Conv3d for image time-series forecasting


I have an image time series forecasting which I think can be done via conv3d. However I am confused about the input shape:

In the documentation I saw input shape to be: (N,C,D,H,W).

  • For my case H and W are both 256

  • C is the number of channels

  • N is the batch size (number of samples per batch)

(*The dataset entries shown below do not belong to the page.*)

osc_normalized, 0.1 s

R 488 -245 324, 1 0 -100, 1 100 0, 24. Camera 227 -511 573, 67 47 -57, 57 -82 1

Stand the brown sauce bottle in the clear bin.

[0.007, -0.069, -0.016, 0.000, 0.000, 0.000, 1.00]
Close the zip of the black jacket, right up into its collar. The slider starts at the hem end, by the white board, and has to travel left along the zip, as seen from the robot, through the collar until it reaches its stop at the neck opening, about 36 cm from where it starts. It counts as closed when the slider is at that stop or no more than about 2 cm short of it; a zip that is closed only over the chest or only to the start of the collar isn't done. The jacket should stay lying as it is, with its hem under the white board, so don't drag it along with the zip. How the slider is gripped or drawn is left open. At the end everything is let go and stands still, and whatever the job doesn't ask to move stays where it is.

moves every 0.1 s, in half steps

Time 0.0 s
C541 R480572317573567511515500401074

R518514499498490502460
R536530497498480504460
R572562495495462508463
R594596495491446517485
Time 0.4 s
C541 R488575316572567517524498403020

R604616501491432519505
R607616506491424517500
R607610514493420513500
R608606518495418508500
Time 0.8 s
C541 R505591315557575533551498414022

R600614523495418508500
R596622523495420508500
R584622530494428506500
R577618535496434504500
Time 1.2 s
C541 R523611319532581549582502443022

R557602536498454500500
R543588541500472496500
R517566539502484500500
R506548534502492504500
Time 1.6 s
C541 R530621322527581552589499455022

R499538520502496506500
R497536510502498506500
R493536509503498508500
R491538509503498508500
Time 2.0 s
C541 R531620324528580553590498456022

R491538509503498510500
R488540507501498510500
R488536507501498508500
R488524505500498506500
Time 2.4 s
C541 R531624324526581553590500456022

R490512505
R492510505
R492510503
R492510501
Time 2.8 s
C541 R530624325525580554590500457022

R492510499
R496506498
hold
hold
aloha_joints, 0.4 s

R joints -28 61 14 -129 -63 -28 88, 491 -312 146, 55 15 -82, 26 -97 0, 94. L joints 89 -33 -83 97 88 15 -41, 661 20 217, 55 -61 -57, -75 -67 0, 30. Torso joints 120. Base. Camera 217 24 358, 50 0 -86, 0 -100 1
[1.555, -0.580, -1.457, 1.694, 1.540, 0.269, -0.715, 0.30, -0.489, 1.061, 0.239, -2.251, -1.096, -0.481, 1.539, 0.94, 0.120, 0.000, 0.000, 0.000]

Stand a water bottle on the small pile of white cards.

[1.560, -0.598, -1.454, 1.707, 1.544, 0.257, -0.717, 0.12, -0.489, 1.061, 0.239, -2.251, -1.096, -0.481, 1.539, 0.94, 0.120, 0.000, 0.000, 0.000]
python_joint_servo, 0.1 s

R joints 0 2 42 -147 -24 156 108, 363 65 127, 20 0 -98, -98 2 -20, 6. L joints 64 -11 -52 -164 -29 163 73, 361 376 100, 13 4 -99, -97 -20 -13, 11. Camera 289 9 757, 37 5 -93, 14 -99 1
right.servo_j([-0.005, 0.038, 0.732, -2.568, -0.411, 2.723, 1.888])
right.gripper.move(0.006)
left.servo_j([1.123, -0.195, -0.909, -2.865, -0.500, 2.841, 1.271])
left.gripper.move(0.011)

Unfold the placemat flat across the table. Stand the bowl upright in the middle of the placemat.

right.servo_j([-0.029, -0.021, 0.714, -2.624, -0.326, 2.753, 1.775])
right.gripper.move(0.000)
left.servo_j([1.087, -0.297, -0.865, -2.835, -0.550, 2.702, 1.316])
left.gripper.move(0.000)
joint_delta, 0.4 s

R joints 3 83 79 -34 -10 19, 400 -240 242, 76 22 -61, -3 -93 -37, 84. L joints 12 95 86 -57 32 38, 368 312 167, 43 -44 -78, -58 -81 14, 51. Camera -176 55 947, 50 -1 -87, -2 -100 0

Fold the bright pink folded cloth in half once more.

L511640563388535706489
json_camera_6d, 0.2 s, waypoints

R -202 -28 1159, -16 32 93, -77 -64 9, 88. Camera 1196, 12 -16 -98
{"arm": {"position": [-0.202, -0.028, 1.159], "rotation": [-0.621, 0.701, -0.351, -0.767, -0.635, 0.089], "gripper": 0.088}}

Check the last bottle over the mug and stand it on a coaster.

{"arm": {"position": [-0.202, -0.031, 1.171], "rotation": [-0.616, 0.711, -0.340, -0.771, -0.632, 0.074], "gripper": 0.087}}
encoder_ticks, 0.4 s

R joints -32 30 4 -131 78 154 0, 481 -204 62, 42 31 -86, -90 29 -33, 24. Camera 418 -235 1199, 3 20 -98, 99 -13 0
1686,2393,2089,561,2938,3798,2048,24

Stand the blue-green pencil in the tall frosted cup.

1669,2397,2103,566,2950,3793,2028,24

However, I am confused about the parameter D. What does it stands for? And how can I define it in my case?

Thanks in advance!

D refers to the “depth” of the volume you are using, since nn.Conv3d expect volumes as inputs instead of 2D planes/images. The filter kernel of the Conv3d layer will also have an additional depth dimension and the convolution will be applied on all 3 dimensions (i.e. the filter is moving in all 3 dims).

So in 3d convolution, D is always 3? Or what should I think of while deciding what D should be?

No, the depth can be any value as the other height and width dimensions.
Think about the depth as e.g. the stack of medical images (e.g. CT scans).
The height and width defines the “image” dimensions of each CT slice while the depth is defining the number of slices. In this case the volume would contain “'voxels” instead of pixels, since you are now using a volume to represent the scan.

Ahaaa, okay so if I have 15 images depth is 15, and if they are defined as R,G,B channel is = 3 ?

Yes, each “volume” (or stack of images) can have multiple channels. For a “color volume” the channel dimension would be 3.